Here’s a quick pro-con of what’s at stake:
PRO: The ECB should play a bigger role in the bailout: The markets and France are clamoring for the European Central Bank to assume a much larger role in stemming the eurozone crisis. While this would probably require the bank to print a boatload of money, the euro area economy is so big that it probably would not cause the hyperinflation Germany so dreads. Purchasing bonds and acting as the lender of last resort for regions and banks are typical behaviours of central banks across the globe, and there’s no reason the ECB shouldn’t take on that role.
There are two avenues to increase ECB involvement: either it can dramatically increase purchases of sovereign bonds (directly or indirectly), or EU leaders can agree to give the European Financial Stability Facility a banking licence which would allow it to borrow massive sums from the ECB.
CON: The ECB should NOT play a bigger role in the bailout: Germany and the ECB argue that stronger intervention in the bailout is illegal based on the current treaties. Germany strongly opposes using the printing presses to bail out peripheral Europe, not only because of its experiences with hyperinflation in the 1930s.

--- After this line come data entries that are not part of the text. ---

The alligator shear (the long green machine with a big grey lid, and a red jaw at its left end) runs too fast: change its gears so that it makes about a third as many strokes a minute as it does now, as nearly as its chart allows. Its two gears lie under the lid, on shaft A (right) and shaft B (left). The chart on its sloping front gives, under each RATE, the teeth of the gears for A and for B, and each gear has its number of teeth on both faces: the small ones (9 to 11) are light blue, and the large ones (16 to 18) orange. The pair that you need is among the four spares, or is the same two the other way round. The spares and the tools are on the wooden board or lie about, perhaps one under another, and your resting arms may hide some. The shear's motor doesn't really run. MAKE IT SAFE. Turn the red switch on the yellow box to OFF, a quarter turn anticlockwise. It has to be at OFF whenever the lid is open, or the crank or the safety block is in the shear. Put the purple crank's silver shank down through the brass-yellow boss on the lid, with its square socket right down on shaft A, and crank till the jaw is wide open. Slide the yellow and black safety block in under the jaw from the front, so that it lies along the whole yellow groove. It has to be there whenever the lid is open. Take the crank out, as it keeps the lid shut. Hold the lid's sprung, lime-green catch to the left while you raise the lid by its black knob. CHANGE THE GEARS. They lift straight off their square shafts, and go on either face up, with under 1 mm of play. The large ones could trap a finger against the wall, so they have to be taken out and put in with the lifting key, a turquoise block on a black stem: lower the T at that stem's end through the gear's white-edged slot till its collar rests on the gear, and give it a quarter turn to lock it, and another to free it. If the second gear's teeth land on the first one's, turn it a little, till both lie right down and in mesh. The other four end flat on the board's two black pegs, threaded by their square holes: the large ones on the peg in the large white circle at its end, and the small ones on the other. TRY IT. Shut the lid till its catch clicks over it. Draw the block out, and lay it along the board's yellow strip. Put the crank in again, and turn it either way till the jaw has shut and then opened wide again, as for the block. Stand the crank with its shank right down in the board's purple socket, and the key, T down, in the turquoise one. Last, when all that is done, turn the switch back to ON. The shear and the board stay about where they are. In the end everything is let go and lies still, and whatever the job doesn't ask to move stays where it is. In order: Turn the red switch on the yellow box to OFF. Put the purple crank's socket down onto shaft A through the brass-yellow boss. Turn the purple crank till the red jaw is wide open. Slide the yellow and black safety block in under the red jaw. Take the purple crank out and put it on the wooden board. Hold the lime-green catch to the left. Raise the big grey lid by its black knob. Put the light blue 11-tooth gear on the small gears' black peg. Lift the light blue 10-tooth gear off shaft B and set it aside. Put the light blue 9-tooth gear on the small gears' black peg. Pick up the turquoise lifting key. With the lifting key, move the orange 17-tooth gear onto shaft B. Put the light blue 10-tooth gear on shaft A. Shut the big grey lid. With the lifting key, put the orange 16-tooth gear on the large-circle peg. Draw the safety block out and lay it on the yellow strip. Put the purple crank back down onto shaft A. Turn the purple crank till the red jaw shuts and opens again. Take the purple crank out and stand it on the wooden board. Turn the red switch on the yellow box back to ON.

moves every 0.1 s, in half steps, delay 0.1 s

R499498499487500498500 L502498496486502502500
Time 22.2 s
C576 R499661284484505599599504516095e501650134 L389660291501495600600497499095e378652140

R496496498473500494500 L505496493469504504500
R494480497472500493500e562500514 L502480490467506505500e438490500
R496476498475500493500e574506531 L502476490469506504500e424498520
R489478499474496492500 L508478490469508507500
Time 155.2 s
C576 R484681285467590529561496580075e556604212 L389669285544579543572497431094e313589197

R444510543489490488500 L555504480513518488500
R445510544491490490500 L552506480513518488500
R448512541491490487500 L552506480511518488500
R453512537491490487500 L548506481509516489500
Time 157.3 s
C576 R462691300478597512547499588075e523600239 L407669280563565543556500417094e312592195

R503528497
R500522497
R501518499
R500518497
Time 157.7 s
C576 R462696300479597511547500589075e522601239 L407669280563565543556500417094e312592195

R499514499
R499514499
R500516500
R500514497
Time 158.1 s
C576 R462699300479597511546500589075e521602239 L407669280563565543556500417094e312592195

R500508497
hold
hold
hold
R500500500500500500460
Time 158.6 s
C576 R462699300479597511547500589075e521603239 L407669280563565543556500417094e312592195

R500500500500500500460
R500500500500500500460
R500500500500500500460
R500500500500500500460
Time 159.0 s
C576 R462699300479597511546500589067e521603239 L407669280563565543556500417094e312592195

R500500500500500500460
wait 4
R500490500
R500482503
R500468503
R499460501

There are practical reasons to for this viewpoint. Analysts argue that high borrowing costs are making PIIGS governments move quickly towards austerity, and once borrowing costs go down they might try to get out of this deal. Stronger intervention also sets precedent for sovereign bailouts that could encourage moral hazard among individual states without stronger regulation (i.e. control over taxes or government spending). That regulation—though perhaps forthcoming in the future—would limit the sovereignty of national governments, and so would be difficult to see to fruition.
Finally, the ECB is worried that it will lose its independence if it takes on a bigger political role.
Clearly, there are lots of good reasons for the ECB not to take a bigger role in fixing the crisis. That is why German Chancellor Angela Merkel and ECB President Mario Draghi have been so vehement about treaty changes, and that’s not—at heart—such a bad idea.
The problem is that making such changes is incredibly time-consuming, and the ECB could probably get away with doing more if it has to. To that end, providing the EFSF—a temporary institution—with a banking licence could be the best option that might not expand the ECB’s role permanently. However, such a move would not fix the underlying problem of the eurozone—a lack of fiscal integration.
At the end of the day, it’s hard to see the ECB not taking a bigger role to save the euro because there aren’t really any other viable options at this point.